Nitrofurantoin hydrolytic degradation in the environment

- Hydrolysis of NFT was investigated at three different pH-values and temperatures.
- Half-lives ranged from 0.5 days at pH 9 and 60 °C to 3.9 years at pH 4 and 20 °C.
- Temperature dependence of the hydrolysis rate constant was determined by Arrhenius equation.
- Three hydrolysis degradation pathways were suggested.

Occurrence of pharmaceuticals, especially antibiotics in the environment increased attention to their environmental fate. Hydrolysis is one of two abiotic processes by which compounds are degraded in the environment. According to authors knowledge this is the first study investigating hydrolytic degradation of nitrofurantoin at pH-values normally found in the environment. Nitrofurantoin hydrolytic degradation appeared to be much slower at acidic (pH 4) solution compared to neutral (pH 7) and alkaline (pH 9) solutions at all three investigated temperatures (20 °C, 40 °C and 60 °C).
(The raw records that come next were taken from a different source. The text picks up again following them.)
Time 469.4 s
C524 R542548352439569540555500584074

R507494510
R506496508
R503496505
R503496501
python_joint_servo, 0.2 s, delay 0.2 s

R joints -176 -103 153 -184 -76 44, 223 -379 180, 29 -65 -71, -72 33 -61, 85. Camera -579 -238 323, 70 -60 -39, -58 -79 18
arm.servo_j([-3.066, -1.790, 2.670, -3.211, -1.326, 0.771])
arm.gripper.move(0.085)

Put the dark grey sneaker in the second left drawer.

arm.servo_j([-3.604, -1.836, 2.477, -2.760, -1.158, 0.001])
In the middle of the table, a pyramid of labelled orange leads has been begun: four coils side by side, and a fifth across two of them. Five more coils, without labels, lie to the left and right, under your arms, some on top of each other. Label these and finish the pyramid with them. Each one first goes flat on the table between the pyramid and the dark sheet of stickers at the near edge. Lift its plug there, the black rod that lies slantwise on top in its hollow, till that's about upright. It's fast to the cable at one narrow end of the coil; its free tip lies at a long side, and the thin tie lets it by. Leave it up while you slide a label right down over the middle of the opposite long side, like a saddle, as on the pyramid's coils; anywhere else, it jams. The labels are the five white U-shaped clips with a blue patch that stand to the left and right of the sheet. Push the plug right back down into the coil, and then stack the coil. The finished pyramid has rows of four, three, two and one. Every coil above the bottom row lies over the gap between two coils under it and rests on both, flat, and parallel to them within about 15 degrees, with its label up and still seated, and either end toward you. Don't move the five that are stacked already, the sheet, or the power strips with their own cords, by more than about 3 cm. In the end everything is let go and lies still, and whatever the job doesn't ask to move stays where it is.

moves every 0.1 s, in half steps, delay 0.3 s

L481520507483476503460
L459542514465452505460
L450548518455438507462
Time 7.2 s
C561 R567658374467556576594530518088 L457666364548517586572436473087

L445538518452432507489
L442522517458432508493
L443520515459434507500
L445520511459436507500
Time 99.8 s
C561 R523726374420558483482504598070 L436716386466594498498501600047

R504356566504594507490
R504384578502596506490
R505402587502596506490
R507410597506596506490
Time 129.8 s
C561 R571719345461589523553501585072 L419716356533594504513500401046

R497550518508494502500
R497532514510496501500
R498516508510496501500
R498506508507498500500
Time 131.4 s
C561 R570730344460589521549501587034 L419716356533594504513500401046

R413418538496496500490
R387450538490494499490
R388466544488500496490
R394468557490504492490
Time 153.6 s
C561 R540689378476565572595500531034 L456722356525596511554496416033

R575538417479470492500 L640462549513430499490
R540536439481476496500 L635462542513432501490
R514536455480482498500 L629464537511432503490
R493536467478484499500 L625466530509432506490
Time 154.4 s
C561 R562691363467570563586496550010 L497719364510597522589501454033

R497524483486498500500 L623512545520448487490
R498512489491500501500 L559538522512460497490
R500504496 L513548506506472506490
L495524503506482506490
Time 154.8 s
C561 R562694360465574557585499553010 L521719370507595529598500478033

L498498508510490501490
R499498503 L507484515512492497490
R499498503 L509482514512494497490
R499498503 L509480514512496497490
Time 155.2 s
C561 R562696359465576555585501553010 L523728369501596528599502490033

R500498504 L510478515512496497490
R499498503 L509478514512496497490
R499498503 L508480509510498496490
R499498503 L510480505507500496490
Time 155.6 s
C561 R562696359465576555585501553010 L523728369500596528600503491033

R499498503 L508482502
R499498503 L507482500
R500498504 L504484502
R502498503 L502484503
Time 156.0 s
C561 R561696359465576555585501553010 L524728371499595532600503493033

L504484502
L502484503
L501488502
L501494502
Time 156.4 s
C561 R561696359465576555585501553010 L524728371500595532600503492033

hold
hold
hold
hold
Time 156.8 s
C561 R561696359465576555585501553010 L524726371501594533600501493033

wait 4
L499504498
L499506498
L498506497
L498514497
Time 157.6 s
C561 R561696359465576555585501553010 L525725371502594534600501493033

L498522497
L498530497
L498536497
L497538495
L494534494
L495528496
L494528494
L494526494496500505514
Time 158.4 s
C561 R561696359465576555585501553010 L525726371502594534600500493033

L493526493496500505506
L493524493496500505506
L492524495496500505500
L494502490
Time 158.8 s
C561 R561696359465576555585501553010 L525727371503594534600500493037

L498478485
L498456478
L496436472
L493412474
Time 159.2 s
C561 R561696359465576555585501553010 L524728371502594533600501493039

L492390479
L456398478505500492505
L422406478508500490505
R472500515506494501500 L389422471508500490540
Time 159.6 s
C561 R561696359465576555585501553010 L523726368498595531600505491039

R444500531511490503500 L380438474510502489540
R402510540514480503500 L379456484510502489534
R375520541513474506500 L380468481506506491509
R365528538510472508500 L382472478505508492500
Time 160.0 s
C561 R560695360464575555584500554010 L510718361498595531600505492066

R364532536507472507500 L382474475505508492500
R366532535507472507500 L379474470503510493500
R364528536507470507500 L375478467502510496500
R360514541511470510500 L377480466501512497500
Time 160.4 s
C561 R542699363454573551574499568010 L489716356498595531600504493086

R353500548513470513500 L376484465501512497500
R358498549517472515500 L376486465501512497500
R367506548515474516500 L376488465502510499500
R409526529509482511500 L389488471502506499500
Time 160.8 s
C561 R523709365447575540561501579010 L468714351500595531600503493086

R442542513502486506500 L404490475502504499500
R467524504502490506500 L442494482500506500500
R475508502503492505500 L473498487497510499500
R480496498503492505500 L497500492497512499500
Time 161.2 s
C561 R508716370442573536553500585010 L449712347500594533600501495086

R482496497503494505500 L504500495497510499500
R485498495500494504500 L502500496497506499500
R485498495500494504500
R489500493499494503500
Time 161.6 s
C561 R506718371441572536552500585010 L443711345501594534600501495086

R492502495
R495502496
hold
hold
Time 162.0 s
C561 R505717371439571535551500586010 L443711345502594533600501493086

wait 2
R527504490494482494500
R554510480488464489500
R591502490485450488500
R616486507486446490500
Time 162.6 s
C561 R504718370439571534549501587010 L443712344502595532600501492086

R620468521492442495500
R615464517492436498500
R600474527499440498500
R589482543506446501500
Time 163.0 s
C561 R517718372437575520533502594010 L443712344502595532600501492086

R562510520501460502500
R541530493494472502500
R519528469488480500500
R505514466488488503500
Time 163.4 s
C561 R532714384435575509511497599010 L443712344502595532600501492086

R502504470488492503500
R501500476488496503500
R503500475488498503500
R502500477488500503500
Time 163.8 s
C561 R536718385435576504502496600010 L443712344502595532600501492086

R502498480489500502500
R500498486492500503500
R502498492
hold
In all cases nitrofurantoin hydrolysis followed the first-order kinetics with half-lives ranged from 0.5 days at pH 9 and 60 °C to 3.9 years at pH 4 and 20 °C. Temperature dependence of the hydrolysis rate constant was quantified by Arrhenius equation; obtained Ea values were as follows: 100.7 kJ mol−1 at pH 4, 111.2 kJ mol−1 at pH 7 and 102.3 kJ mol−1 at pH 9. Increase in hydrolysis rate constants for each 10 °C increase in temperature were 3.4, 3.9 and 3.5 at pH 4, pH 7 and pH 9, respectively. The structures of hydrolytic degradation products were determined and degradation pathways were suggested. Three main processes occurred depending on pH-values: protonation of the nitrofurantoin followed by cleavage of the NN single bond, heterocyclic non-aromatic ring cleavage, and reduction of the non-aromatic heterocyclic ring.